While shopping today I was in a store that played “top 40s” songs as background music. I was struck by how similar all the songs were to each other and how much the voices were the same. I admit, I don’t follow these songs much so I don’t profess to be an expert at discerning one artist from another, but it was striking that I was listening to different singers and different songs but everything sounded alike.
Why?
What’s going on is based entirely on marketing strategies. Everyone has to sound “trendy” so the artists’ work will sell. The voices are mechanically manipulated such that everyone’s flaws are fixed, but then everyone is perfected to sound more like a machine-made voice, not a human one. The “beat” is also controlled by machinery. Human beings, playing on their own, aren’t so strict. And the amount of “alteration” in the arrangement with its layers and layers of electronic manipulation is so dense that it, too, doesn’t sound much like what you would hear “live and in person”, either.

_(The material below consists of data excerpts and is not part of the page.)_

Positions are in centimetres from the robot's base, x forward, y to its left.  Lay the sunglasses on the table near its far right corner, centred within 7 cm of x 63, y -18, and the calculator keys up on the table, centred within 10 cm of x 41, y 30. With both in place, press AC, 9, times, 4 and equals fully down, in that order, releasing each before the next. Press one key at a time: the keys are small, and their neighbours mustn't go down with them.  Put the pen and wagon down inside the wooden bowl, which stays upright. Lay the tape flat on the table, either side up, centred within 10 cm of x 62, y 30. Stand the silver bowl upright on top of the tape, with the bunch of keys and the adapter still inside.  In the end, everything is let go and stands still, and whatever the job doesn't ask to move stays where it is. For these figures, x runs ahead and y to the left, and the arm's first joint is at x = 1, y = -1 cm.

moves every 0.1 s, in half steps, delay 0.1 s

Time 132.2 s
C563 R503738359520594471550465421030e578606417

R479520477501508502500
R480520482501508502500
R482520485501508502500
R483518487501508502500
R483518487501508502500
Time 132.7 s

It’s true that not all styles of music are this bad. Sometimes live albums are made that are honest, but even there, if the sound system was sophisticated, and the engineer skilled, things can be changed “in the moment” or the recording can be tweaked after the fact. It remains true that fewer and fewer people, especially those who are not personally involved in making music themselves, get to hear a live human being singing full out without any kind of help. Acoustic performance is rare (except possibly in church) and that’s a shame. In my opinion one of the reasons why our young students have such unrealistic expectations of themselves as singers is that they have almost no experience listening to excellent singers who perform without any help.
Training a voice to be the best it can be is not dependent on a microphone, a set of monitors and speakers or on an engineer. It depends on your vocal folds, your mouth and throat, your lungs and your belly muscles. It depends on your relationship to pitches, vowels and consonants and on things like vibrato and tone quality. Electronics can help (or interfere) but it can NEVER substitute for the voice itself and how it is working as it emerges from someone’s body. It doesn’t matter what kind of music you sing, the body does what it does with those vocal folds and the rest of the physical equipment. Either you work with that to get a better result or you rely on something outside of yourself than can never be entirely yours.